GAO has released a massive 135-page report on the state of antibiotics development, resistance, and the health of antibiotics R&D in the United States and internationally.
See the GAO report here. See coverage at Endpoints here.
Much emphasis on the poor economics of antibiotics development, the growing need, and the lack of "postmarket" actions (in addition to depositing money in startups to help R&D.)
I noted there are nearly 20 pages devoted to diagnostics (pages 35-53.)

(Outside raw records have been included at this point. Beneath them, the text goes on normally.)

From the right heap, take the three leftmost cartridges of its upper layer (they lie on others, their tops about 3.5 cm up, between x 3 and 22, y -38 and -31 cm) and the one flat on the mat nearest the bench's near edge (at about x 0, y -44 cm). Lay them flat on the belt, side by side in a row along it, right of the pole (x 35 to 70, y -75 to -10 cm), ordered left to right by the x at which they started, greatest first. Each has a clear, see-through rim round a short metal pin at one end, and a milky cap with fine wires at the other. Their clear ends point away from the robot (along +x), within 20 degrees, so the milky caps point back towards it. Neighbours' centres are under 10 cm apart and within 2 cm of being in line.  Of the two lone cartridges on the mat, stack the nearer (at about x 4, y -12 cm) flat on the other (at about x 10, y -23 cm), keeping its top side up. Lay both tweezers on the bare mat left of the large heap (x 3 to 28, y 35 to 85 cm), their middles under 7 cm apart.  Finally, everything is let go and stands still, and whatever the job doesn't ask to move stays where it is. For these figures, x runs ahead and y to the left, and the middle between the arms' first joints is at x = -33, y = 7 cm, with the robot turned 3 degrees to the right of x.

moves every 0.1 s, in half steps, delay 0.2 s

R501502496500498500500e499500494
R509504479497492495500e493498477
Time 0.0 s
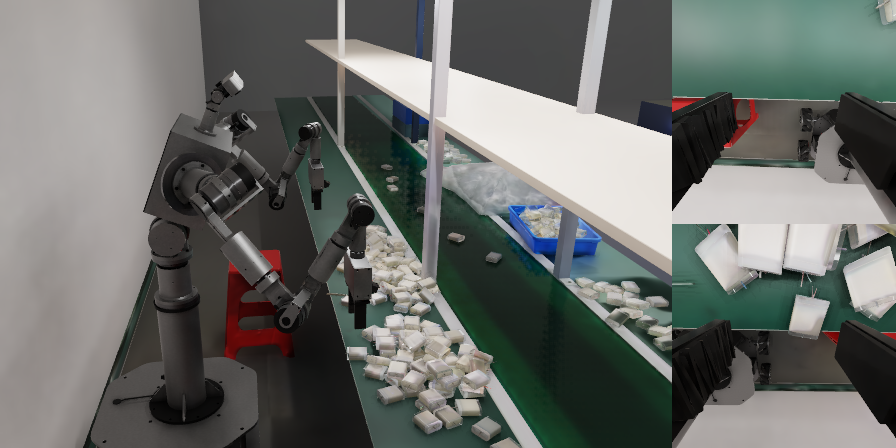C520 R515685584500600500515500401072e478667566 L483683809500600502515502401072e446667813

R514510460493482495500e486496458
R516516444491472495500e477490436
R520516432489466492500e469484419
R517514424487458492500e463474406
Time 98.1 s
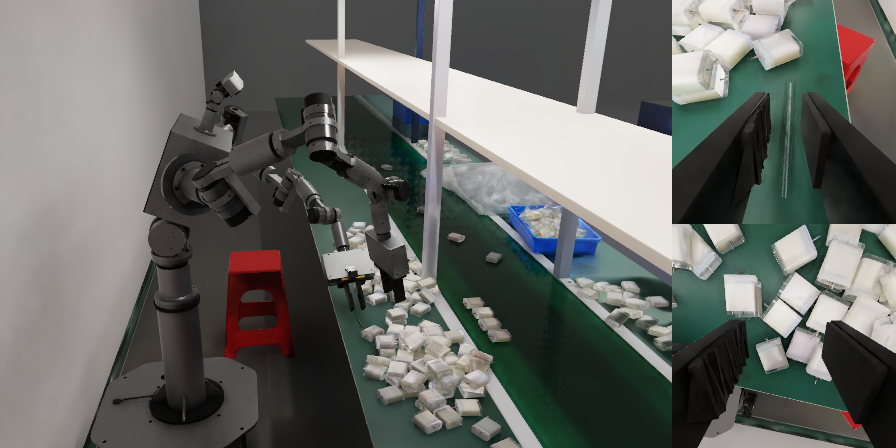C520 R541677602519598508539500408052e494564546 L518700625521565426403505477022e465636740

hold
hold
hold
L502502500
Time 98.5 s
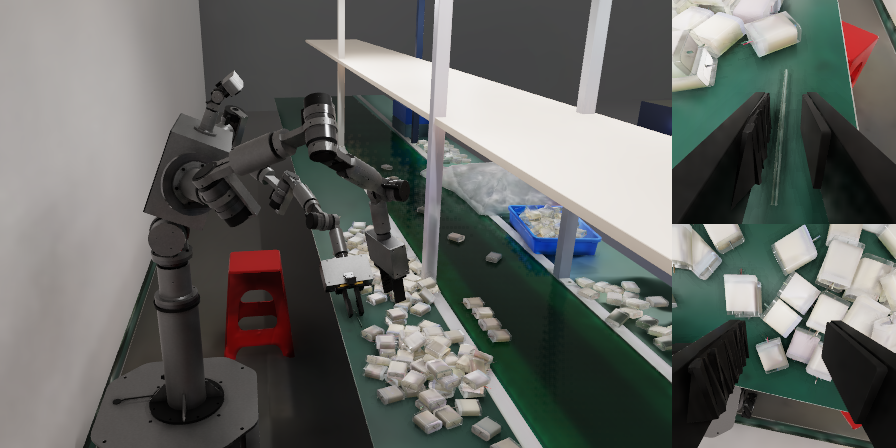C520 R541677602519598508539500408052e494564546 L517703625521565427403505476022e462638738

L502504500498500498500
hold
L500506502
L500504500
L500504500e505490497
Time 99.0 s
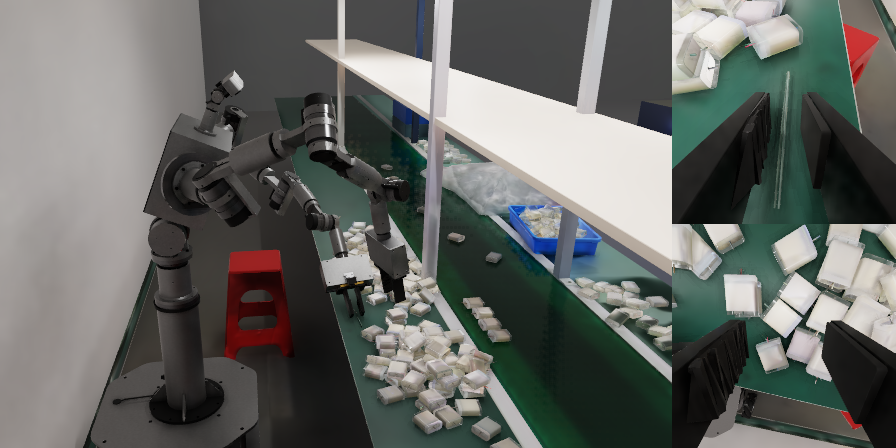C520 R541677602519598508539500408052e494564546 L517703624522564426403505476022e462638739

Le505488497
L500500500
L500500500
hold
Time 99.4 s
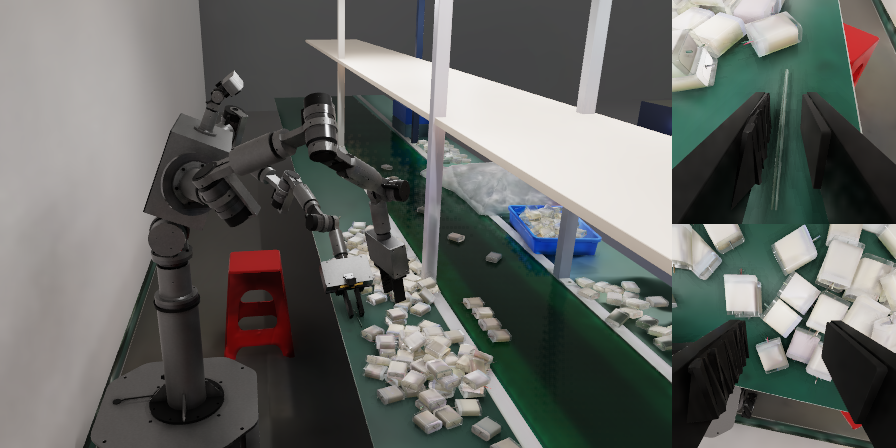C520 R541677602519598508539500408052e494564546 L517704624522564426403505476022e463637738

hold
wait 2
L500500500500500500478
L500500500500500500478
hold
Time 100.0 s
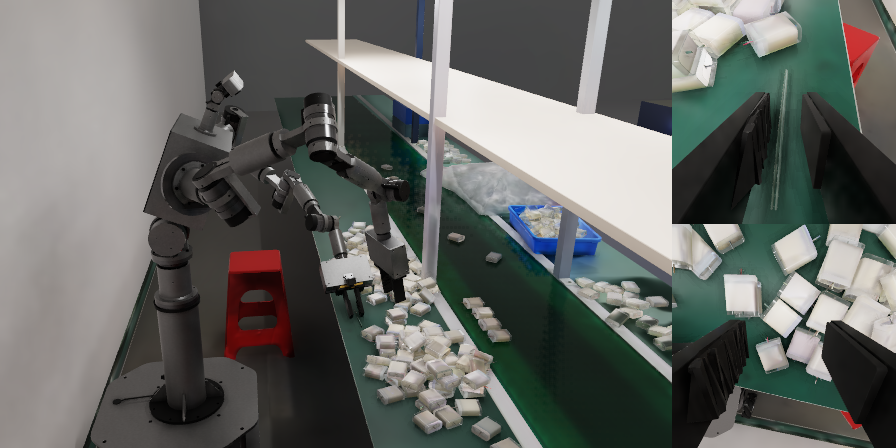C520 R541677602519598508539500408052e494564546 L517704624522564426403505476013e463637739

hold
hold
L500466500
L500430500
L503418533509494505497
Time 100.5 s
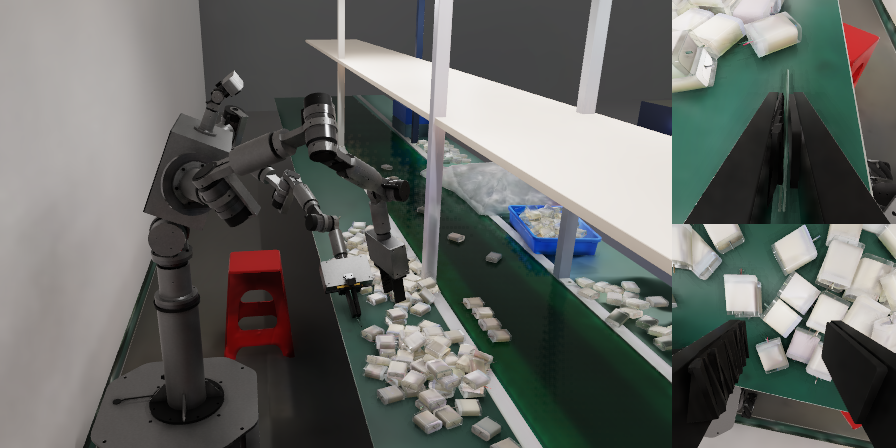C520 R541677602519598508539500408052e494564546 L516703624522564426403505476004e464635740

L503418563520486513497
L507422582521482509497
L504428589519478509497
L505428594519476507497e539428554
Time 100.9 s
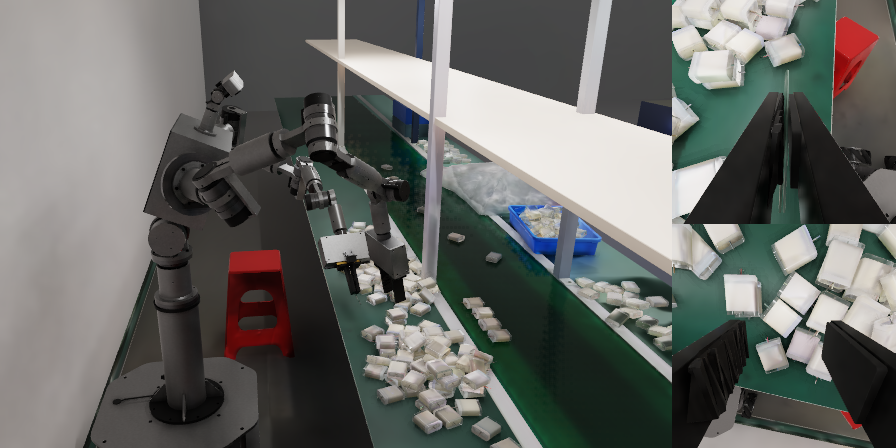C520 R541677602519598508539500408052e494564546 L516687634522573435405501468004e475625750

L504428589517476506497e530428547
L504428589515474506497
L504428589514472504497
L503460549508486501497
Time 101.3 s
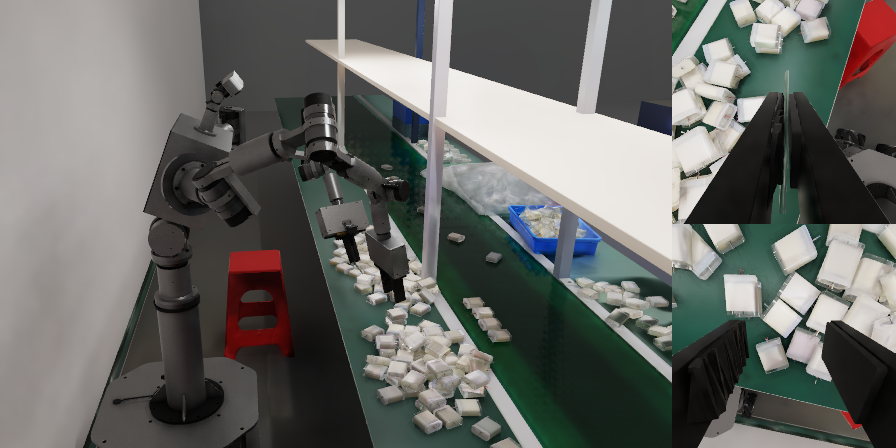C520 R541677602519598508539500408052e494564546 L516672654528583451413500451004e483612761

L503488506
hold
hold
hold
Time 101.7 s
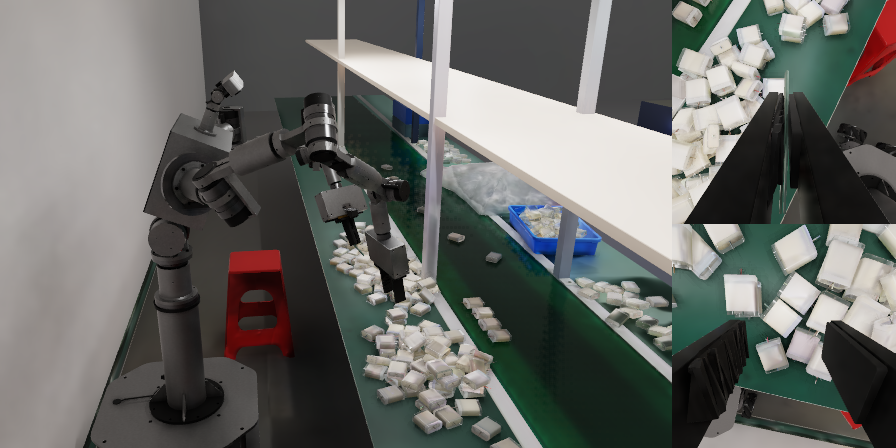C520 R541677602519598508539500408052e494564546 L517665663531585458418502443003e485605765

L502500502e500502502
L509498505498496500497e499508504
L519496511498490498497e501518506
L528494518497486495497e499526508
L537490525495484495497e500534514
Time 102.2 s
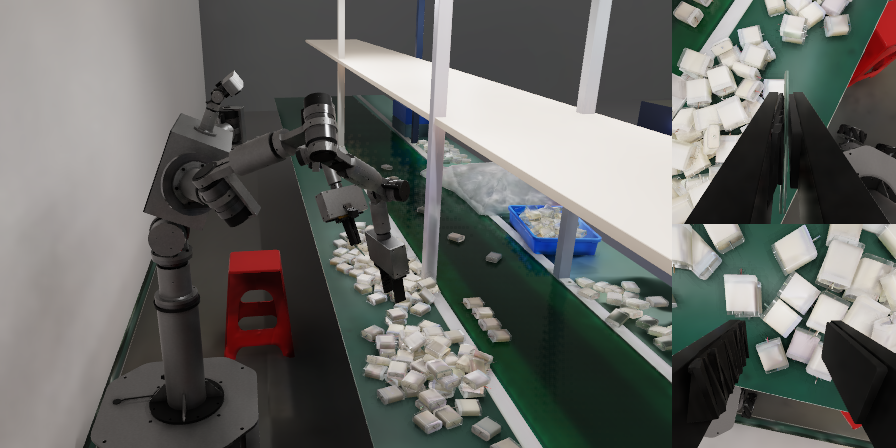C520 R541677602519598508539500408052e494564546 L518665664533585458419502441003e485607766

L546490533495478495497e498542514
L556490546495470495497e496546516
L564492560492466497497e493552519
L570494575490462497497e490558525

The high-level bullet point for diagnostics is:
- "Clarify roles and responsibilities to assess the clinical outcomes of diagnostic testing"
- Challenges in Addressing Diagnostic Test Gaps
According to federal documents and literature, challenges to diagnostic test development include:
• Lengthy and costly regulatory requirements, including additional regulatory hurdles in other countries
• Limitations in technical feasibility assessments due to intellectual property protection and conflict of interest requirements
• Differences in expertise between manufacturers and regulatory bodies
• Limited evidence on cost-effectiveness and clinical outcomes for using tests
• Limited resources in some settings to transport specimens, conduct, and maintain tests
Note that GAO had done an earlier report in 2017, "Challenges and Capabilities to Enable Rapid Diagnoses of Infectious Disease," (64pp) here.